Moreover, mangroves exhibit high species diversity, spatiotemporal heterogeneity, and intricate community structures [
12,
13]. These factors pose significant challenges to mangrove conservation and research, especially in large-scale ecological monitoring. The inability to accurately classify species directly affects assessments of mangrove health and species distribution.

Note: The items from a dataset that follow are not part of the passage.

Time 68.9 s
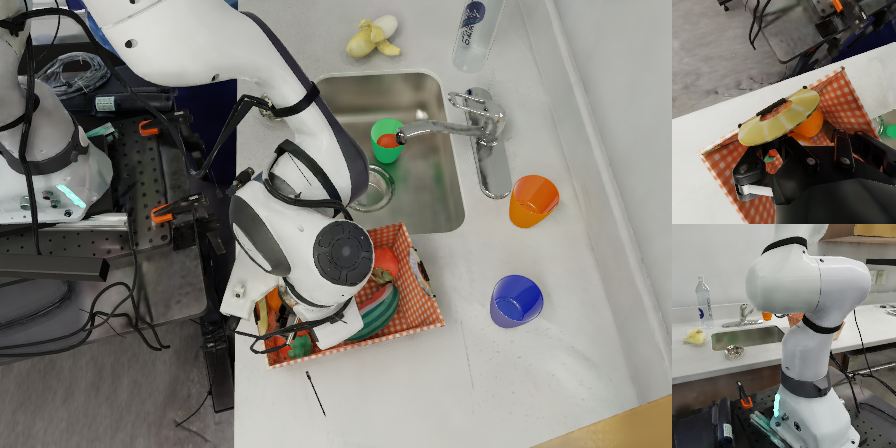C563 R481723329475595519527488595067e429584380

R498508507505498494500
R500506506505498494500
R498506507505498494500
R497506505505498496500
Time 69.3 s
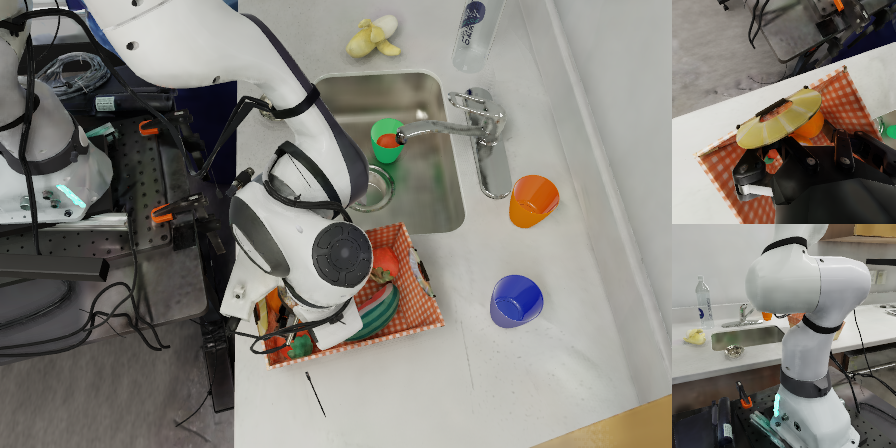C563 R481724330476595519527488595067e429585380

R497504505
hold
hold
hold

With the rapid advancement of UAV and spectral technologies, traditional mangrove species classification has increasingly leveraged hyperspectral and multispectral data. For example, Cao [
14] utilized UAV hyperspectral images to classify mangrove species on Qi’ao Island, Zhuhai, Guangdong Province, China. By integrating spectral, textural, and height features and applying SVM, the study achieved an accuracy of 88.66%, demonstrating the effectiveness of UAV hyperspectral data in species recognition. Similarly, Zulfa [
15] applied the SAM spectral algorithm to classify mangrove species in the Matang Mangrove Forest Reserve (MMFR). The study employed SID and SAM algorithms to classify 40,000 trees from 19 mangrove species using medium-resolution satellite images. The SAM algorithm achieved a classification accuracy of 85.21%, and the findings indicated that mangrove species distribution was influenced by human activities. Both algorithms demonstrated complementary strengths in enhancing mangrove species identification.
Wang [
16] employed the Extremely Randomized Trees (ERT) algorithm with multi-source remote sensing data to classify mangrove species in Fucheng Town, Leizhou City. By combining optical data (Gaofen-1, Sentinel-2, Landsat-9) and fully polarized SAR data (Gaofen-3), the study achieved a high classification accuracy of 90.13% (Kappa = 0.84). The ERT algorithm outperformed other methods, such as Random Forest and K-Nearest Neighbors (KNN), demonstrating the effectiveness of multi-source and multi-temporal satellite data for mangrove species classification.
Cao [
17] combined UAV-based hyperspectral and LiDAR data for fine mangrove species classification in Qi’ao Island, Zhuhai, China. The proposed method, which used the Rotation Forest (RoF) algorithm, achieved an overall accuracy of 97.22%, outperforming other algorithms, such as Random Forest (RF) and Logistic Model Tree (LMT). Incorporating LiDAR-derived canopy height improved classification accuracy by 2.43%.
Zhen [
18] utilized the XGBoost algorithm with multi-source satellite remote sensing data to classify mangrove species. By integrating data from WorldView-2, Orbita HyperSpectral, and ALOS-2, they achieved a high classification accuracy of 94.02% for six mangrove species. This study highlights the value of combining spectral, texture, and polarization features to improve mangrove species mapping and support conservation efforts.
Meanwhile, Yang [
19] compared the performance of four machine learning algorithms—Adaptive Boosting (AdaBoost), eXtreme Gradient Boosting (XGBoost), Random Forest (RF), and Light Gradient Boosting Machine (LightGBM)—for classifying mangrove species using both multispectral and hyperspectral data. The study found that the average recognition accuracy for multispectral data was 72%, while hyperspectral data achieved an average accuracy of 91%. The highest accuracy, 97.15%, was achieved using the LightGBM method.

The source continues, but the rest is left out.